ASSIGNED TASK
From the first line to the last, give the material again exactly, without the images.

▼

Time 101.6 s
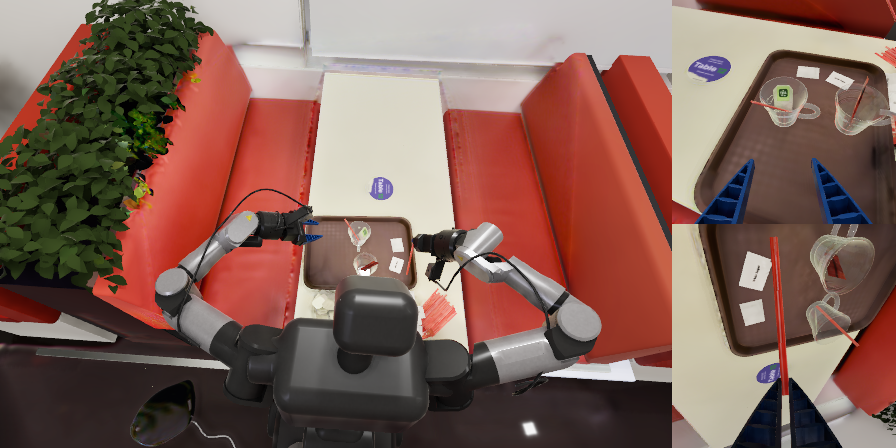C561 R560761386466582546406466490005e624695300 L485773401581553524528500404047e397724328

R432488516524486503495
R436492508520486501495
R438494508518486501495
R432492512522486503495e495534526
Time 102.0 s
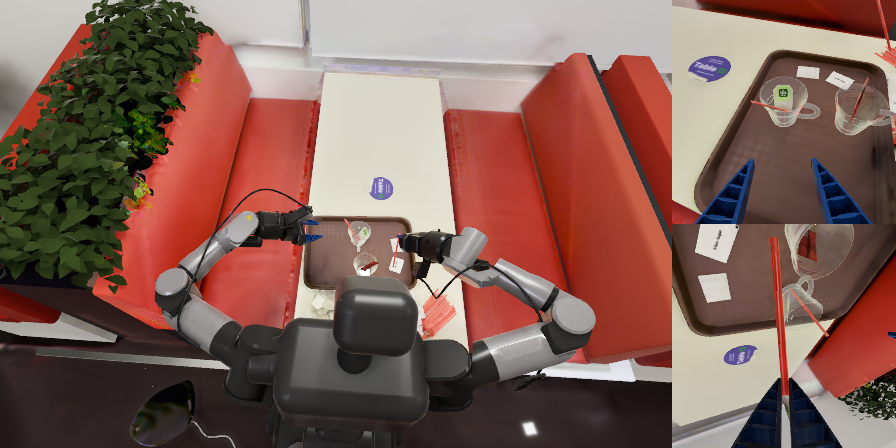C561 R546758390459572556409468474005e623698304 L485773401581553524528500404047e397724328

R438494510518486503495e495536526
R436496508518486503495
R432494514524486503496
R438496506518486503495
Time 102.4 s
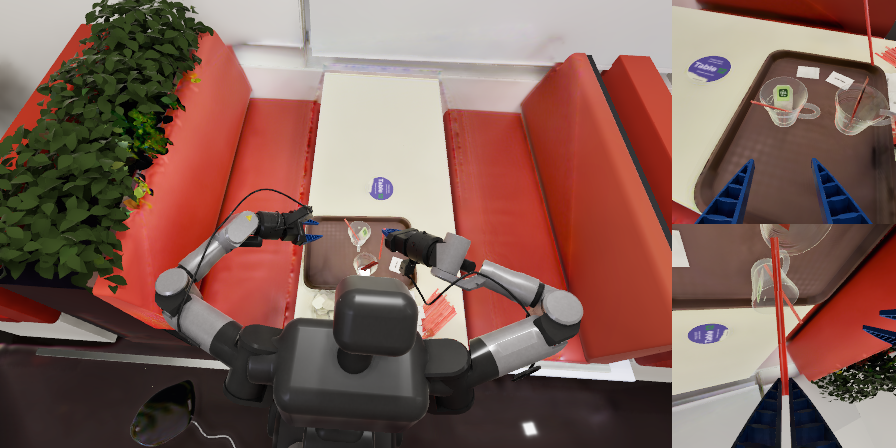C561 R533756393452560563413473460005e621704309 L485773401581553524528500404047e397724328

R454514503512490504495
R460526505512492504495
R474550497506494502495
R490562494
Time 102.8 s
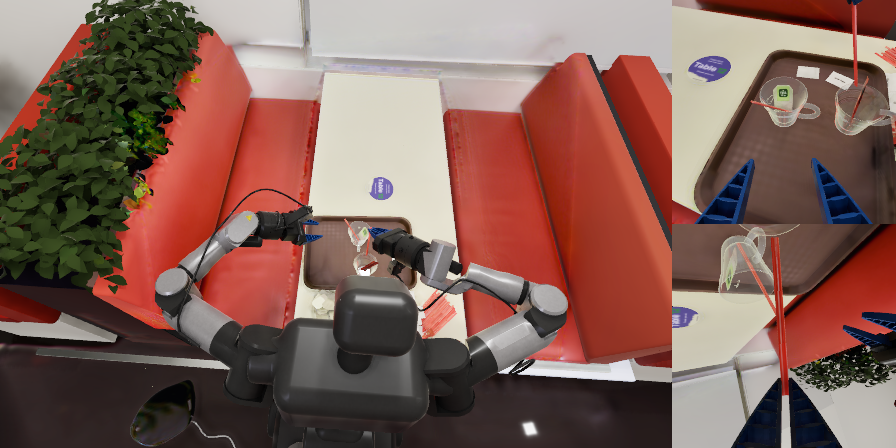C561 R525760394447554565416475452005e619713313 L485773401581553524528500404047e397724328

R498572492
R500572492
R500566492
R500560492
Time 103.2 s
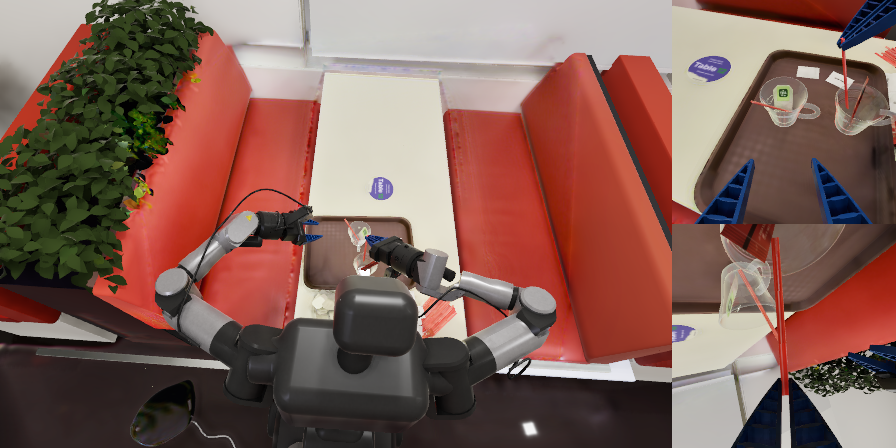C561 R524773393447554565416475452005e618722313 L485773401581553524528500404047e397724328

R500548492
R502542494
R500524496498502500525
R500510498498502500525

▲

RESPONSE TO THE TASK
Time 101.6 s
C561 R560761386466582546406466490005e624695300 L485773401581553524528500404047e397724328

R432488516524486503495
R436492508520486501495
R438494508518486501495
R432492512522486503495e495534526
Time 102.0 s
C561 R546758390459572556409468474005e623698304 L485773401581553524528500404047e397724328

R438494510518486503495e495536526
R436496508518486503495
R432494514524486503496
R438496506518486503495
Time 102.4 s
C561 R533756393452560563413473460005e621704309 L485773401581553524528500404047e397724328

R454514503512490504495
R460526505512492504495
R474550497506494502495
R490562494
Time 102.8 s
C561 R525760394447554565416475452005e619713313 L485773401581553524528500404047e397724328

R498572492
R500572492
R500566492
R500560492
Time 103.2 s
C561 R524773393447554565416475452005e618722313 L485773401581553524528500404047e397724328

R500548492
R502542494
R500524496498502500525
R500510498498502500525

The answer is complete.